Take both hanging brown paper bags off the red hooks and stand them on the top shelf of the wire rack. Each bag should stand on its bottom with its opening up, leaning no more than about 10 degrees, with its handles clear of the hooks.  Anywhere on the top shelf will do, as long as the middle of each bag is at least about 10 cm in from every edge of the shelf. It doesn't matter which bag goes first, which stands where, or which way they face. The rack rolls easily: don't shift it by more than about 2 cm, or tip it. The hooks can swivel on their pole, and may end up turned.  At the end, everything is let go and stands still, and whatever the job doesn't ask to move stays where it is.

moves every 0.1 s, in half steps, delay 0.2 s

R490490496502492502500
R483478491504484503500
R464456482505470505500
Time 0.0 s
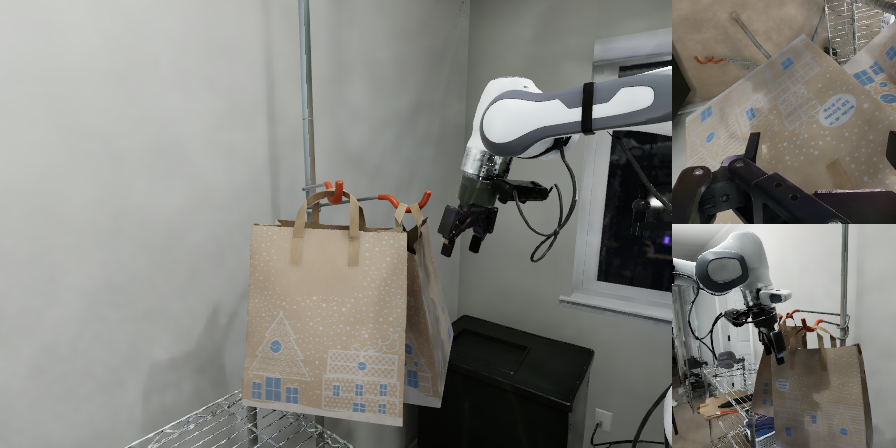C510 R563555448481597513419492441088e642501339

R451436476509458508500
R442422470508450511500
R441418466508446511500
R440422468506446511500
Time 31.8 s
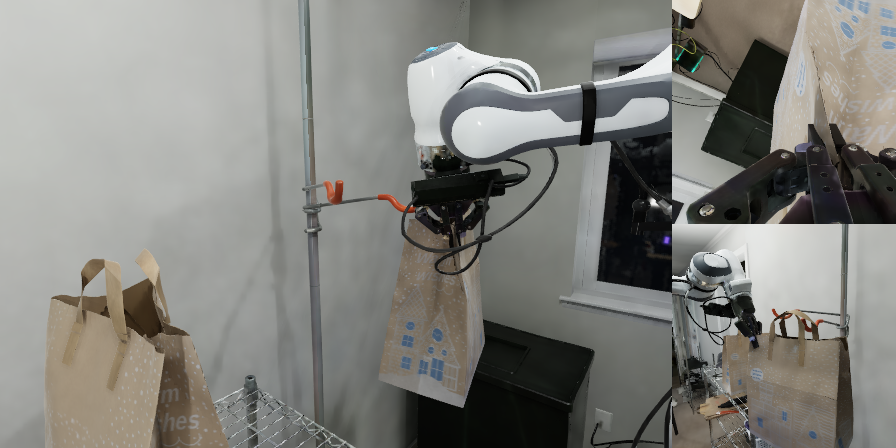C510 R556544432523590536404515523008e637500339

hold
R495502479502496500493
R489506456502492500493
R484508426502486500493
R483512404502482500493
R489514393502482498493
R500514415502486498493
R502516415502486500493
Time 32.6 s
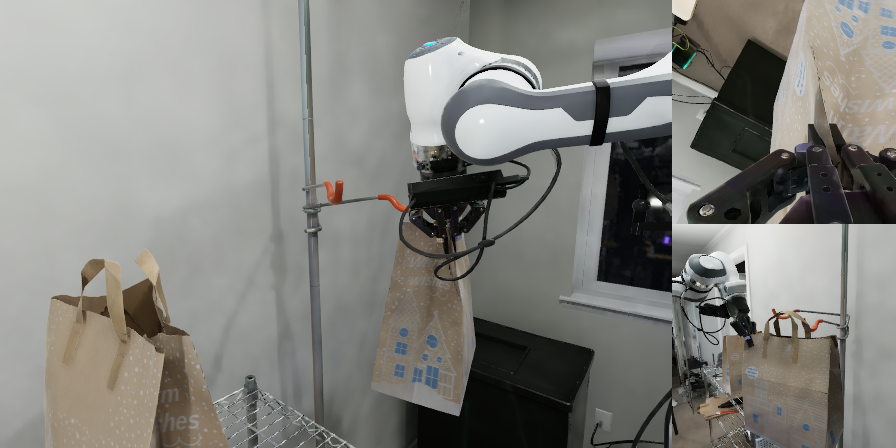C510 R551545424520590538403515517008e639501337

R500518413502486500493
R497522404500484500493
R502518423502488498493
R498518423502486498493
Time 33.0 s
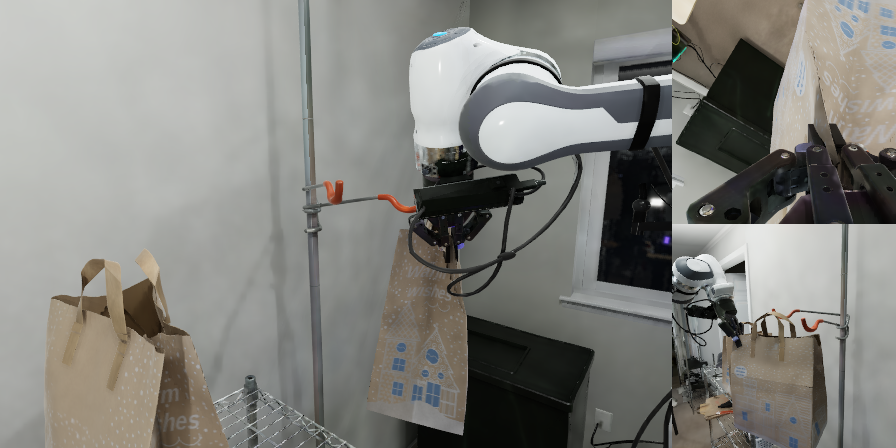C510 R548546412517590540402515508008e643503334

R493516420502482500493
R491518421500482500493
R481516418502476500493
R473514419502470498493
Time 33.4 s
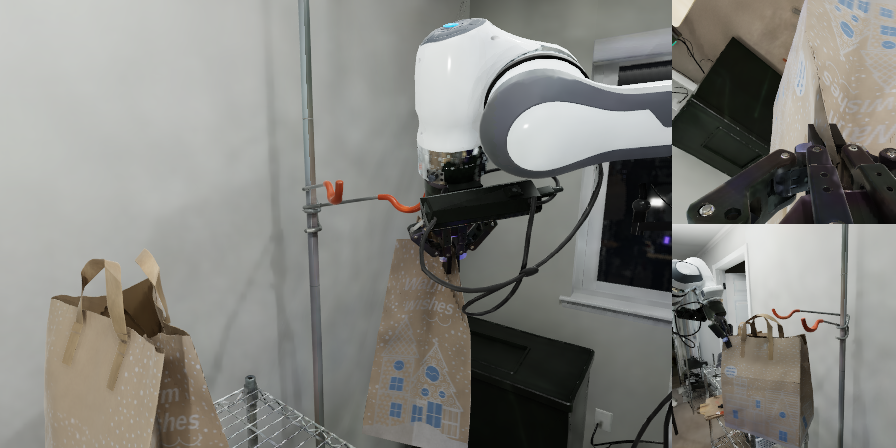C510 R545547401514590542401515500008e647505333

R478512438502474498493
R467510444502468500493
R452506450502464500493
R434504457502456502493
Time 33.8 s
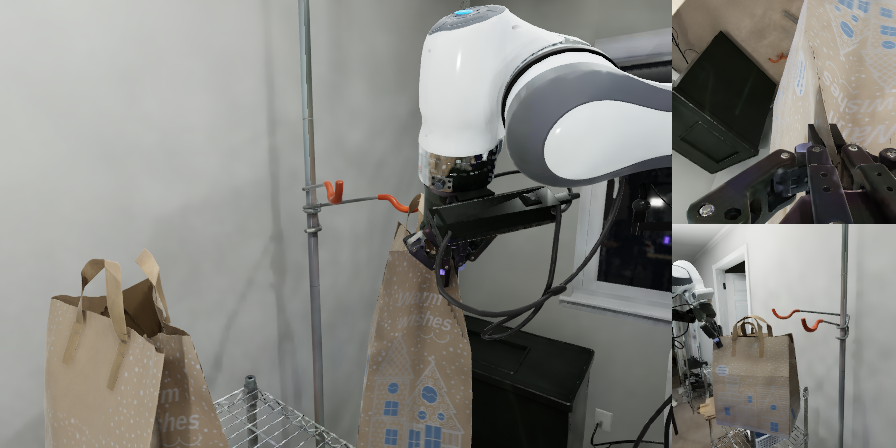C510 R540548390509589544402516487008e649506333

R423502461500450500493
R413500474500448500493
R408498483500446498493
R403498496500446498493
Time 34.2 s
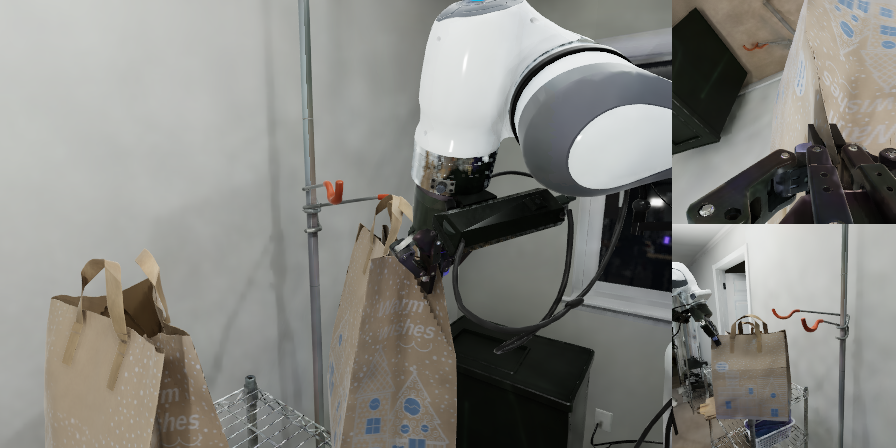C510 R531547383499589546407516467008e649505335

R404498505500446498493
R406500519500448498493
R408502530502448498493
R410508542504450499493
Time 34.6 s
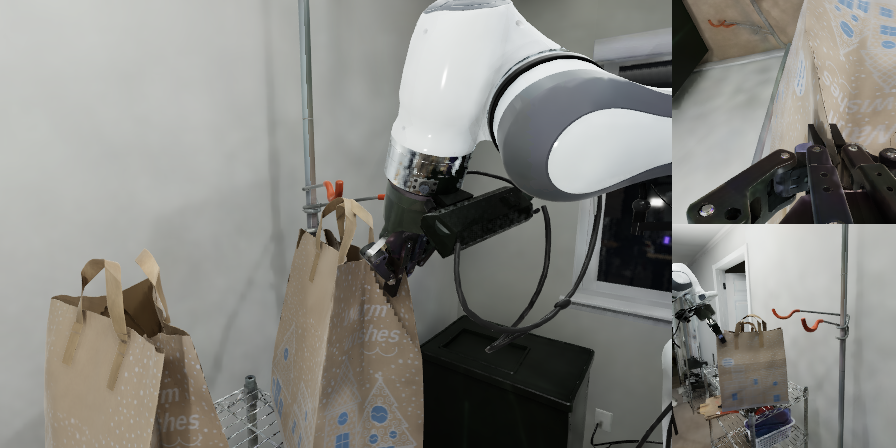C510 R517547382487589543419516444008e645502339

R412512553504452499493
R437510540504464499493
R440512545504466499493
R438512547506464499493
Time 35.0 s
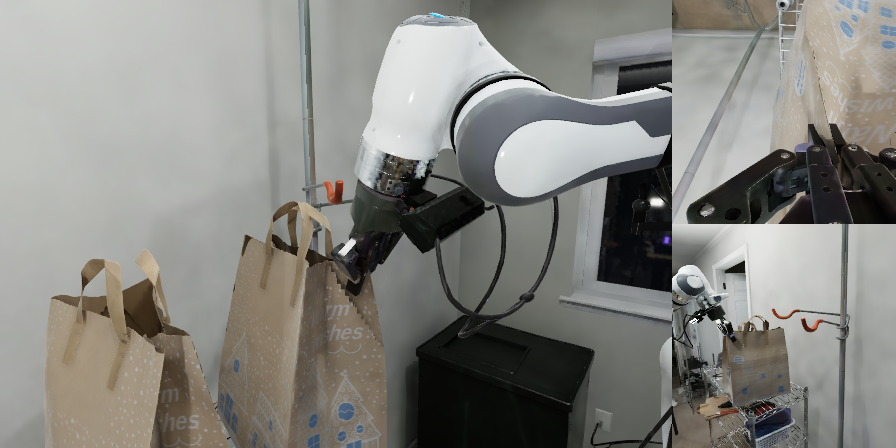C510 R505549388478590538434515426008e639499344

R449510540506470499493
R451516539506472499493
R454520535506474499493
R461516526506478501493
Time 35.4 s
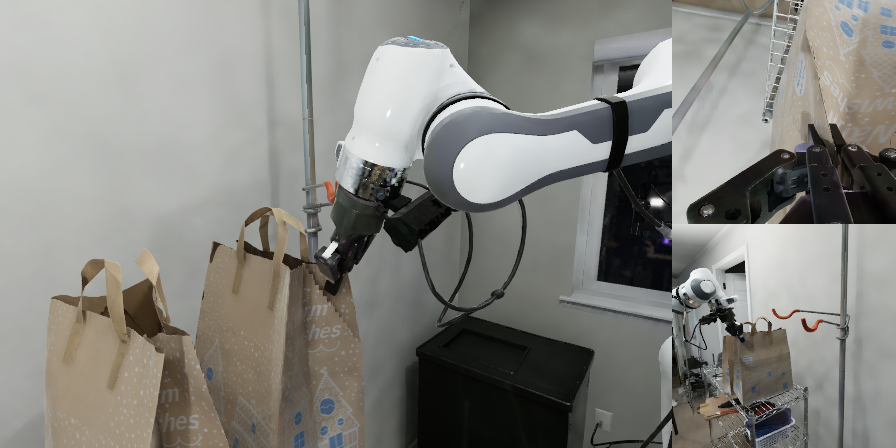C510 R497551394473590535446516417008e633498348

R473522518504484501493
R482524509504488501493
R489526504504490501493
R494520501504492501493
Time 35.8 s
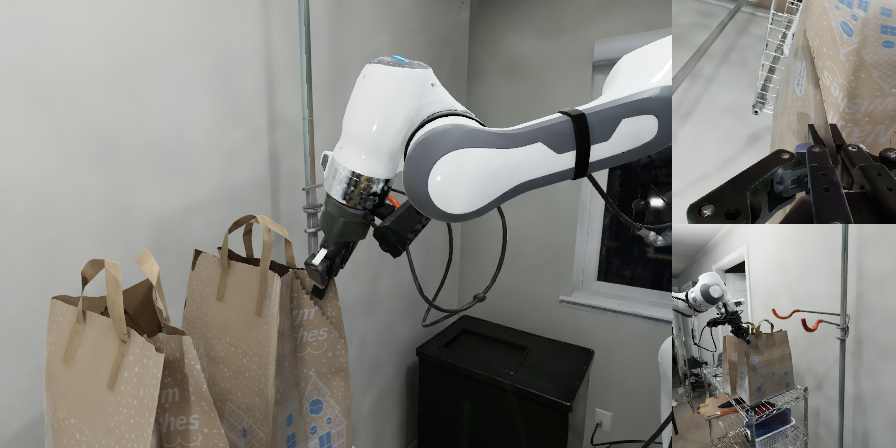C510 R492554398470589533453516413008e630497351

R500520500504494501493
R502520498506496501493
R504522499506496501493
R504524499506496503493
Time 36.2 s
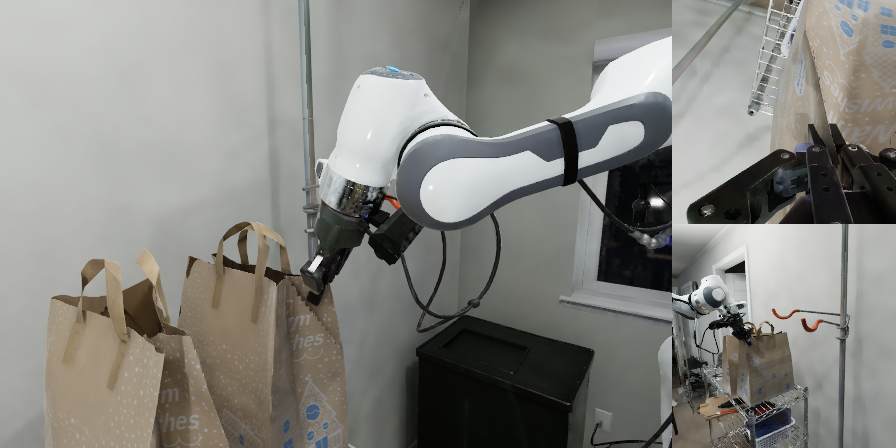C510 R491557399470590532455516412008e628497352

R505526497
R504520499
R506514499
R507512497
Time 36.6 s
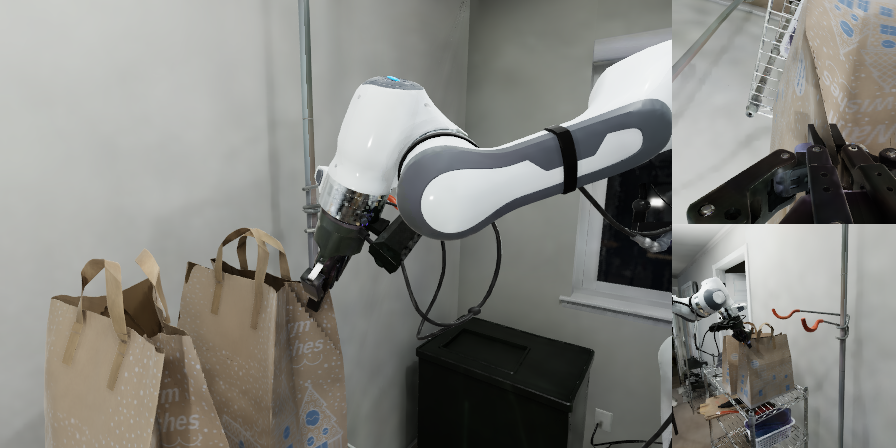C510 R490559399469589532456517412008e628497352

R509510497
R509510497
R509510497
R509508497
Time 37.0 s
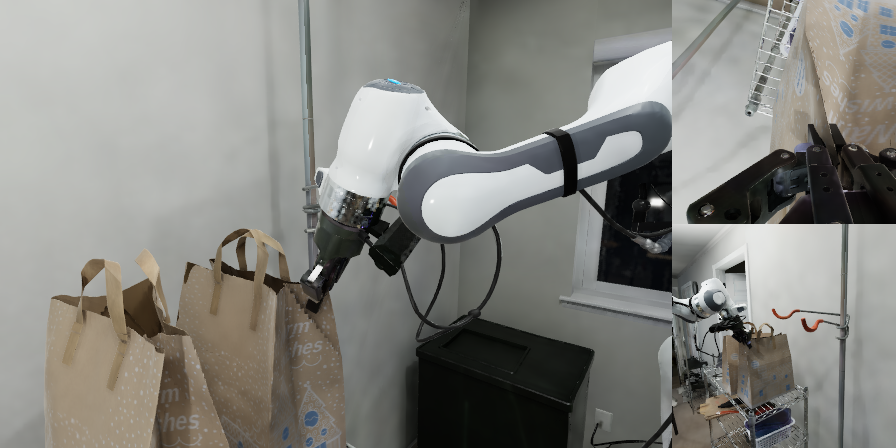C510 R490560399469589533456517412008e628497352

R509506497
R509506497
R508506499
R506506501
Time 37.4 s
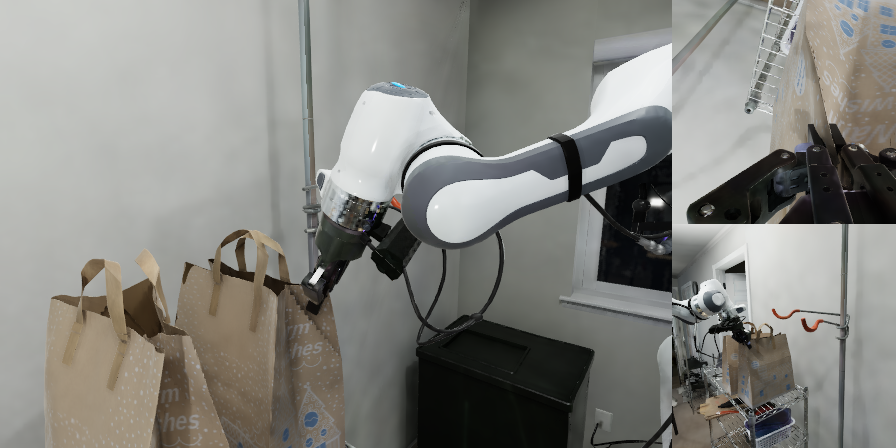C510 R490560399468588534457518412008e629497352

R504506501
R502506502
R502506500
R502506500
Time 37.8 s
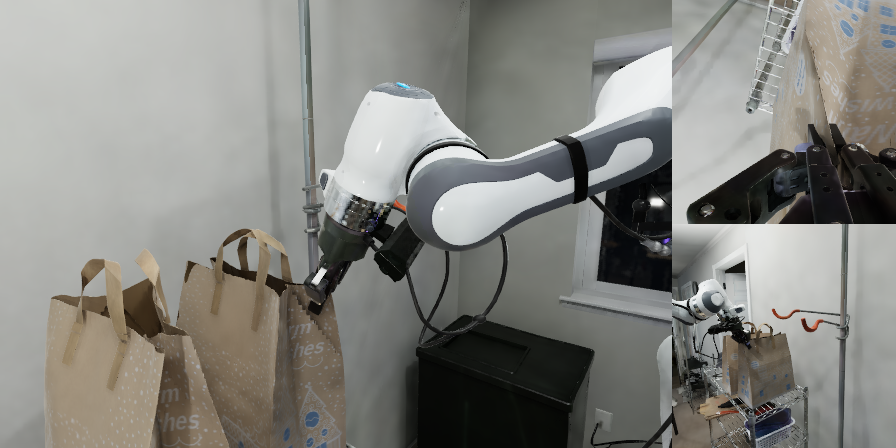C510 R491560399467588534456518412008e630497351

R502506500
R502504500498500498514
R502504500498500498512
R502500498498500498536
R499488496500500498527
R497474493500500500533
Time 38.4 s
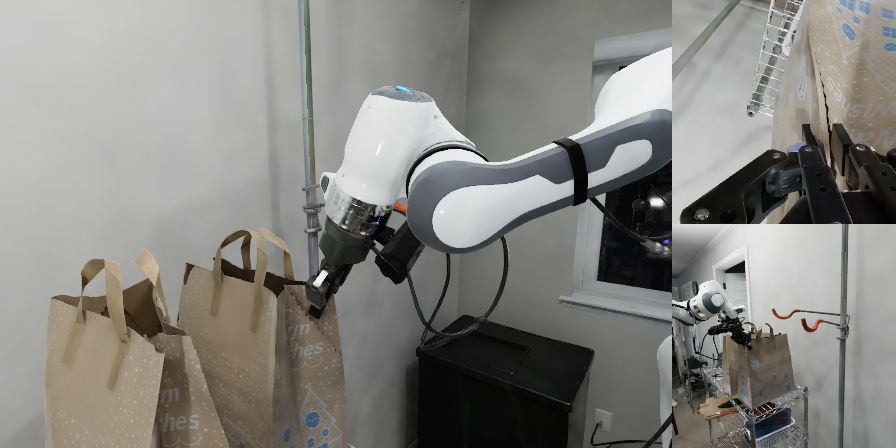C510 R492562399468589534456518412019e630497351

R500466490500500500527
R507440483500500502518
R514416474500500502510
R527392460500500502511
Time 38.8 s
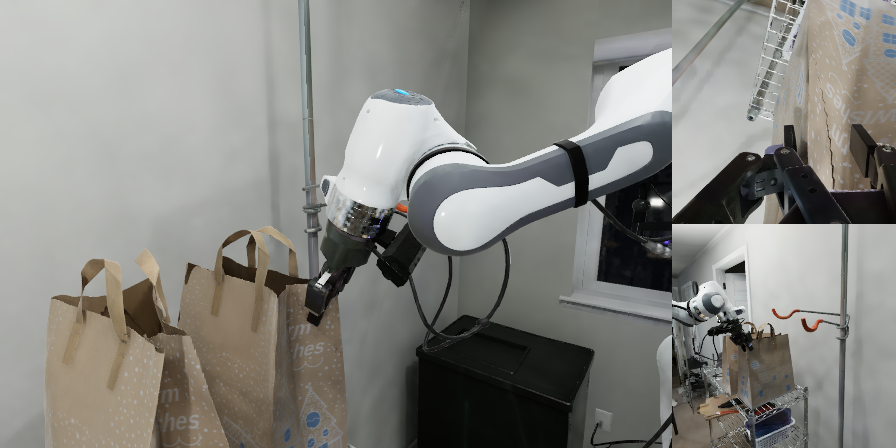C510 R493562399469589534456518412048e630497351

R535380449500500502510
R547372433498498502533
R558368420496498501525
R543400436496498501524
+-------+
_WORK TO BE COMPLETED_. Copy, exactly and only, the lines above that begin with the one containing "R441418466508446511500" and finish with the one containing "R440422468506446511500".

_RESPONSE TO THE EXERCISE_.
R441418466508446511500
R440422468506446511500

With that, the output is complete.